< Jesaja 61 >
1 De Geest des Heeren HEEREN is op Mij, omdat de Heere Mij gezalfd heeft, om een blijde boodschap te brengen den zachtmoedigen; Hij heeft Mij gezonden om te verbinden de gebrokenen van harte, om den gevangenen vrijheid uit te roepen, en den gebondenen opening der gevangenis;
Umoya kaThixo Wobukhosi uphezu kwami, ngoba uThixo ungigcobile ukuba ngitshumayele izindaba ezinhle kwabampofu. Ungithumile ukuba ngibophe inhliziyo ezidabukileyo, ngimemezele ukukhululwa kwabathunjiweyo, lokukhululwa kwezibotshwa emnyameni,
2 Om uit te roepen het jaar van het welbehagen des HEEREN, en den dag der wraak onzes Gods; om alle treurigen te troosten;
lokumemezela umnyaka womusa kaThixo, losuku lokuphindisela kukaNkulunkulu wethu; ukududuza abalilayo,
3 Om den treurigen Sions te beschikken dat hun gegeven worde sieraad voor as, vreugdeolie voor treurigheid, het gewaad des lofs voor een benauwden geest; opdat zij genaamd worden eikebomen der gerechtigheid, een planting des HEEREN, opdat Hij verheerlijkt worde.
lokunakekela labo abadabukileyo eZiyoni, ukubapha umqhele wobuhle esikhundleni somlotha, amafutha okujabula esikhundleni sokulila, lengubo yokudumisa esikhundleni somoya wokulahla ithemba. Bazabizwa ngokuthi yimʼokhi yokulunga, ehlanyelwe nguThixo ukuba abonakalise inkazimulo yakhe.

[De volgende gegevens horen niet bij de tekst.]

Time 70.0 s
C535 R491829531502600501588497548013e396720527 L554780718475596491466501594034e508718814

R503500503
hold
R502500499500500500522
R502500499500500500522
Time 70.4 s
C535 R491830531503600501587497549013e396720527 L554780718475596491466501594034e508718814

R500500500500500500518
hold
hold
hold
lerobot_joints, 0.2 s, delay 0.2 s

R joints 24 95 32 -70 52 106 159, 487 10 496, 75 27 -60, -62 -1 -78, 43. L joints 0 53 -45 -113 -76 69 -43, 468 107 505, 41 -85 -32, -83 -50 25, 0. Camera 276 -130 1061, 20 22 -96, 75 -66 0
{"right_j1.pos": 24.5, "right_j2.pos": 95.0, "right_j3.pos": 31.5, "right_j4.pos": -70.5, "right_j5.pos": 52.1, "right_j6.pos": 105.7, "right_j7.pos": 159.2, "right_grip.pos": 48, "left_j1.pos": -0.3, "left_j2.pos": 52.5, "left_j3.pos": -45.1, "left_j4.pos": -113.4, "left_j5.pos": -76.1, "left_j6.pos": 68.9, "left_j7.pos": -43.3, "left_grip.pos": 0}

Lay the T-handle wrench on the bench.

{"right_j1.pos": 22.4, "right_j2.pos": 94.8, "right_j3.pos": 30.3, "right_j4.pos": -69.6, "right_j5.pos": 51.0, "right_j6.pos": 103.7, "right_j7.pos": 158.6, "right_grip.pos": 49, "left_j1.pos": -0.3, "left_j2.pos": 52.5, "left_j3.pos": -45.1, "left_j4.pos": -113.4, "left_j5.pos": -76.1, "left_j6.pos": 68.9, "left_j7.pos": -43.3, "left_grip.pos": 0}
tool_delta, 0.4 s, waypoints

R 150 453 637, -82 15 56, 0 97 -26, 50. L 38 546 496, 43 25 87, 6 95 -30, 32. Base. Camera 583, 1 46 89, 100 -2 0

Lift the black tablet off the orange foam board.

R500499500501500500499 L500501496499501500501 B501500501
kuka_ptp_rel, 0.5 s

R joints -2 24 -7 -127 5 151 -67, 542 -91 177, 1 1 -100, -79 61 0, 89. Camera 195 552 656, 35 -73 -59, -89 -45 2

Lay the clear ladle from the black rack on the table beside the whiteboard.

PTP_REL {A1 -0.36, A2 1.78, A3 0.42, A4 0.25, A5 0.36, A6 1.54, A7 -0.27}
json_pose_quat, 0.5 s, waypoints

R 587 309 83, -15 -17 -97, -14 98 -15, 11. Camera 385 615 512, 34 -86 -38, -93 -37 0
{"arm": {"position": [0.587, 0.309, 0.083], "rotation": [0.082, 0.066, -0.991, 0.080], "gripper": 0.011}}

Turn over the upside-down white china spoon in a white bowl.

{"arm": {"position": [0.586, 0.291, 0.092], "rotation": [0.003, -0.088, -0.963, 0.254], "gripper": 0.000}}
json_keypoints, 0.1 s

4 En zij zullen de oude verwoeste plaatsen bouwen, de vorige verstoringen weder oprichten, en de verwoeste steden vernieuwen, die verstoord waren van geslacht tot geslacht.
Bazavuselela njalo amanxiwa asendulo bavuse lezindawo ezadilizwa kudala. Bazavuselela amadolobho adilikayo aleminyaka eminengi adilika.

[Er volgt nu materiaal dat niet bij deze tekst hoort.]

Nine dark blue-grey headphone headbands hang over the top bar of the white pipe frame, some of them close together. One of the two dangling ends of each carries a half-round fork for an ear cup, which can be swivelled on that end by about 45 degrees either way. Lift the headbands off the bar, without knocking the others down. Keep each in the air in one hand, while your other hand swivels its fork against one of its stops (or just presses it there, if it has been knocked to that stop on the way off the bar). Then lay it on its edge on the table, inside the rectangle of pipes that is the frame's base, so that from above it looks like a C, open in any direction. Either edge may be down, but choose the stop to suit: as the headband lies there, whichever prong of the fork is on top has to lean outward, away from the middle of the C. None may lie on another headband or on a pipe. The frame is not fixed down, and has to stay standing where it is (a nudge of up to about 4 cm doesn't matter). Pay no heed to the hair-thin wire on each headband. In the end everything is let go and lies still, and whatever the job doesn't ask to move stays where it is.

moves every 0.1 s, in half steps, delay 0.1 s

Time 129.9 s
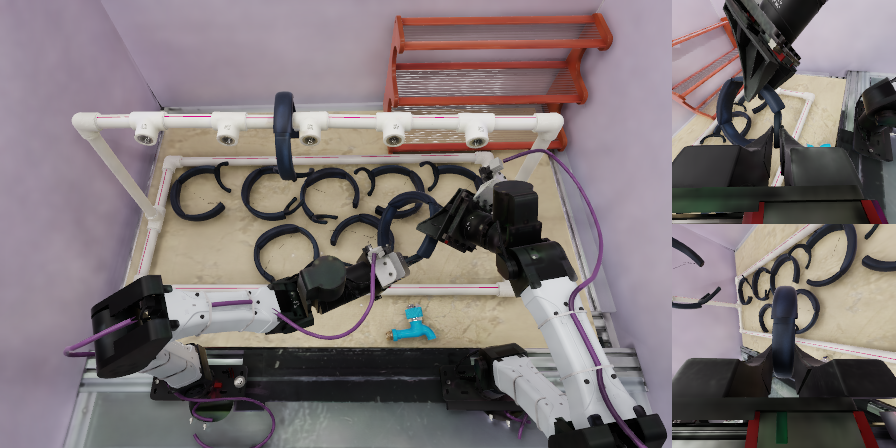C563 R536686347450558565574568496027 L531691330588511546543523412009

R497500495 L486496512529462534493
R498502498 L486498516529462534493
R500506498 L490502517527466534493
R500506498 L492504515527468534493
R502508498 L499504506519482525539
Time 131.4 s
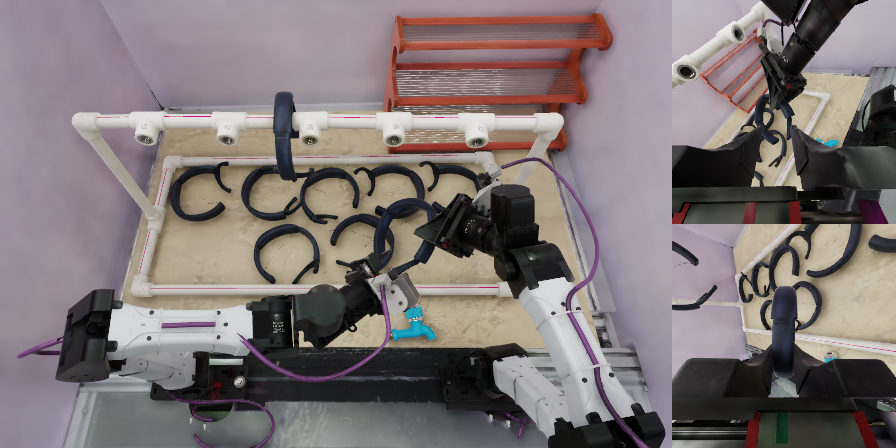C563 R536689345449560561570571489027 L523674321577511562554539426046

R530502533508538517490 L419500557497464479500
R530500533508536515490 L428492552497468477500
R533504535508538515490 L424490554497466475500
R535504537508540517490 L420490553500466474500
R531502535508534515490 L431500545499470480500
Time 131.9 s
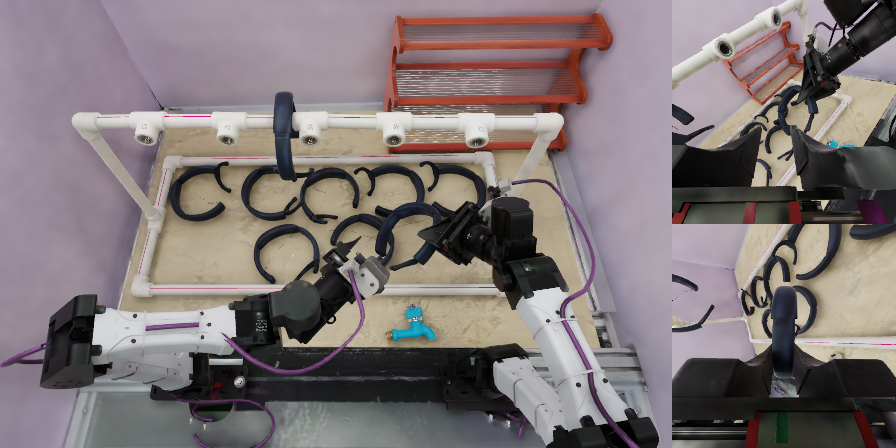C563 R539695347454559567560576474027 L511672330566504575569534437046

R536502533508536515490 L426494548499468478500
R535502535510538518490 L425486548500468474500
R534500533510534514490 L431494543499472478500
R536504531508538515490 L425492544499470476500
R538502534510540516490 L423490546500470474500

5 En uitlanders zullen staan, en uw kudden weiden; en vreemden zullen uw akkerlieden en uw wijngaardeniers zijn.
Abezizwe bazakwelusa imihlambi yenu; abezizwe bazalima amasimu enu lezivini zenu.
6 Doch gijlieden zult priesters des HEEREN heten, men zal u dienaren onzes Gods noemen; gij zult het vermogen der heidenen eten, en in hun heerlijkheid zult gij u roemen.
Lizabizwa ngokuthi abaphristi bakaThixo, kuzathiwa liyizikhonzi zikaNkulunkulu. Lizakudla inotho yezizwe, lizincome ngenotho yazo.
7 Voor uw dubbele schaamte en schande zullen zij juichen over hun deel; daarom zullen zij in hun land erfelijk het dubbele bezitten; zij zullen eeuwige vreugde hebben.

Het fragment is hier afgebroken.